Unread post by *Mahi* » Sat Apr 23, 2011 1:06 pm

$\text {Solution:}$
We are to show a two to one bijection between the set $P'$ of all the disordered $(a,b)$ and $D$ of divisors $d$ of $n^2$.
Now, from $(a,b)$ to $d$,
We have $ab \leq n$ as $gcd(a,b)=1$
So,$(ab)^2 \leq n^2$
Or, $ab^2 \leq n^2$
Again $ab^2|n^2$
For $(b,a)$ we have another one,$ba^2$
So, two elements of $P$ maps to an element of $D$.
So,$n(P') \leq 2n(D)$
Again ,let us consider any divisor $d$ of $n^2$
Let $d$ be $\prod _{i=1} {p_i}^{e_i}$
Now let us divide $d$ into two parts $d_1$ and $d_2$ , each having different prime factors and $d_1$ consisting of only those primes which have $e_i$ s odd and $d_2$ has $e_i$ s even.
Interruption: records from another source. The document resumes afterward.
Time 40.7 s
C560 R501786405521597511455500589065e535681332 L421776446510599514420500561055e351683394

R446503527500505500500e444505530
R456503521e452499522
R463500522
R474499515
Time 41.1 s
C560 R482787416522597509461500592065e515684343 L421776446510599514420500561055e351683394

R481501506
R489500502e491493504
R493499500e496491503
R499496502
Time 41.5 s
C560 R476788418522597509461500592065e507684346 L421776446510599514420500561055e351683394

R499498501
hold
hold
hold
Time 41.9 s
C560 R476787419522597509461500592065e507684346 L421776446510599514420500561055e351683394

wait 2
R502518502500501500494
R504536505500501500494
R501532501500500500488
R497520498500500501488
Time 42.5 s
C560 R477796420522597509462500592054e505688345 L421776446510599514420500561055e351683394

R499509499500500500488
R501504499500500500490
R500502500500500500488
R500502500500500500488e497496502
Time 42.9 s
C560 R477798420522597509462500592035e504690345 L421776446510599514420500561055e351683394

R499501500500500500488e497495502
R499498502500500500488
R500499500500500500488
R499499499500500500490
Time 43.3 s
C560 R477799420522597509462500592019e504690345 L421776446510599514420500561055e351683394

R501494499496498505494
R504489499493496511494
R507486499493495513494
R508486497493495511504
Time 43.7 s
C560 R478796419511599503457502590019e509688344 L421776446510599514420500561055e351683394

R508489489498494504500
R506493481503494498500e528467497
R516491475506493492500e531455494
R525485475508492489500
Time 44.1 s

Now we define $a$ as $\prod _{i=1} {p_x}^{m_x}$ where $d_1=\prod _{i=1} {p_x}^{a_x}$ and for every $x$,$m_x=\left \lfloor \frac {a_x} {2} \right \rfloor$
and $b$ as $\sqrt{d_2}$
Now,$a$ and $b$ are co-prime and they both divides $n$.And there is there reverse $b$ and $a$.
So $n(P') \geq 2n(D)$
And so ,$n(P') = 2n(D)$
Now,each ordered $(a,b)$ appears twice in $P'$,once in the form $(a,b)$ and again in $(b,a)$
So, if the set of ordered $(a,b)$ is $P$ then $n(P')=2n(P)$
So,$n(P) = n(D)$
Last edited by *Mahi* on Sun Apr 24, 2011 5:41 pm, edited 1 time in total.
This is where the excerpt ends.